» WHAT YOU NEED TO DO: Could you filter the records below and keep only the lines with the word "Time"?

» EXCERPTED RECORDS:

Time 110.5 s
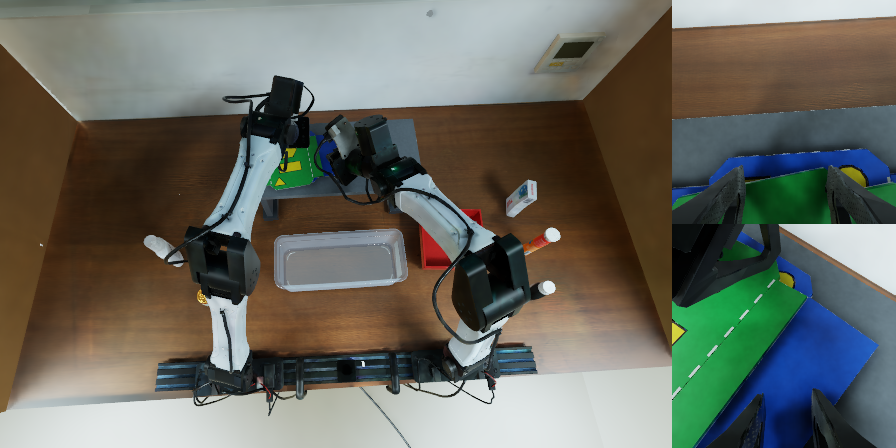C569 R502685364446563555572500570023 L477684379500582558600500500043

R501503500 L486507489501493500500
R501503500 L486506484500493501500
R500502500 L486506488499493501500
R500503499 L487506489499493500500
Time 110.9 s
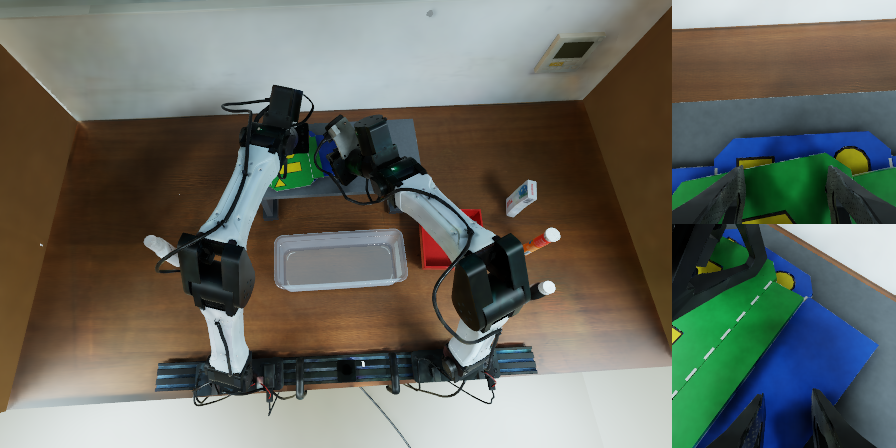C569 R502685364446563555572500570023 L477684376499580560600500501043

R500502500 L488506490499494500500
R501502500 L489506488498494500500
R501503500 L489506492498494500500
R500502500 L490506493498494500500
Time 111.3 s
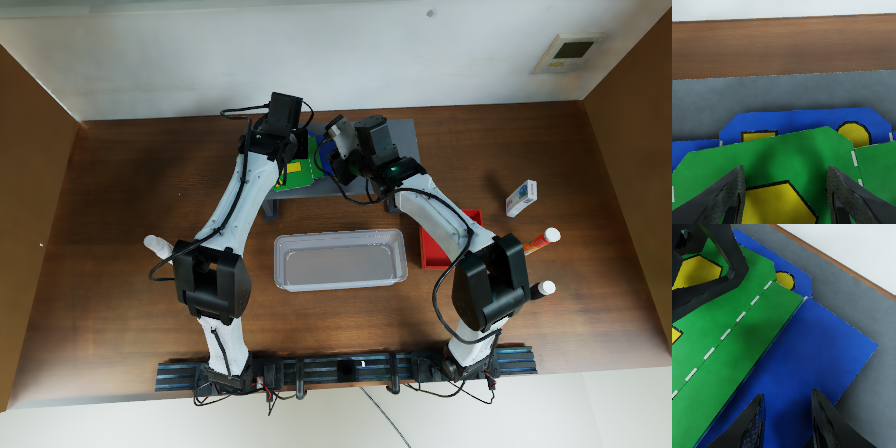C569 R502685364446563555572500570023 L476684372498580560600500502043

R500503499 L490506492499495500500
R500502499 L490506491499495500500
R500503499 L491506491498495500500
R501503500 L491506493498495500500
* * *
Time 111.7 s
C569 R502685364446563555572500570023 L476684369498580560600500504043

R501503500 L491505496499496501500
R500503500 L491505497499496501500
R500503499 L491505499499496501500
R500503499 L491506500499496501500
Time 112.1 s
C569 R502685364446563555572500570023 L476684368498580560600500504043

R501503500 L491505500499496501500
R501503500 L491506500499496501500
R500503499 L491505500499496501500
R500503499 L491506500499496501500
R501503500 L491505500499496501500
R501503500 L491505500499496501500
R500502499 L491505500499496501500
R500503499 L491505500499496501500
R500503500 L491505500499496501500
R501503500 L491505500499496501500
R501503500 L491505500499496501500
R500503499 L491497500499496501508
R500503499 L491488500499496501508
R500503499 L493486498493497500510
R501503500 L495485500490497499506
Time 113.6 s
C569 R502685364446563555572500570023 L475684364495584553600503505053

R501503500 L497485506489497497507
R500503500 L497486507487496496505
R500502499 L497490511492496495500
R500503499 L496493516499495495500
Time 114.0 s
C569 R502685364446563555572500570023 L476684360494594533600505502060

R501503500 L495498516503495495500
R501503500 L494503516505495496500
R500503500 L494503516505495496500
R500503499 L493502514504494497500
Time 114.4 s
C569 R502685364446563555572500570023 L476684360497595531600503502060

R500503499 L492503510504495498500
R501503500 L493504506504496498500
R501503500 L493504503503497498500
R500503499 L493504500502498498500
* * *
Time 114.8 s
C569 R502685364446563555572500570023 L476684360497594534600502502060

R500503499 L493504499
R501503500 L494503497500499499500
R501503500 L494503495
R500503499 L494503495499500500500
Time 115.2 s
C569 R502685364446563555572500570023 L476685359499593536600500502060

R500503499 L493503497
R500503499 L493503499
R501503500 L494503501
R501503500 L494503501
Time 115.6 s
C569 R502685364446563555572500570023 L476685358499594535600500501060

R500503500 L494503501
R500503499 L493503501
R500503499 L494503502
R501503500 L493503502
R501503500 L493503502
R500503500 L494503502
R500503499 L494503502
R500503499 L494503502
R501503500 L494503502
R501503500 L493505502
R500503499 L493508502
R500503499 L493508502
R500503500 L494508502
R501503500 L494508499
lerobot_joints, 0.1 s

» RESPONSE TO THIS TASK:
Time 110.5 s
Time 110.9 s
Time 111.3 s
Time 111.7 s
Time 112.1 s
Time 113.6 s
Time 114.0 s
Time 114.4 s
Time 114.8 s
Time 115.2 s
Time 115.6 s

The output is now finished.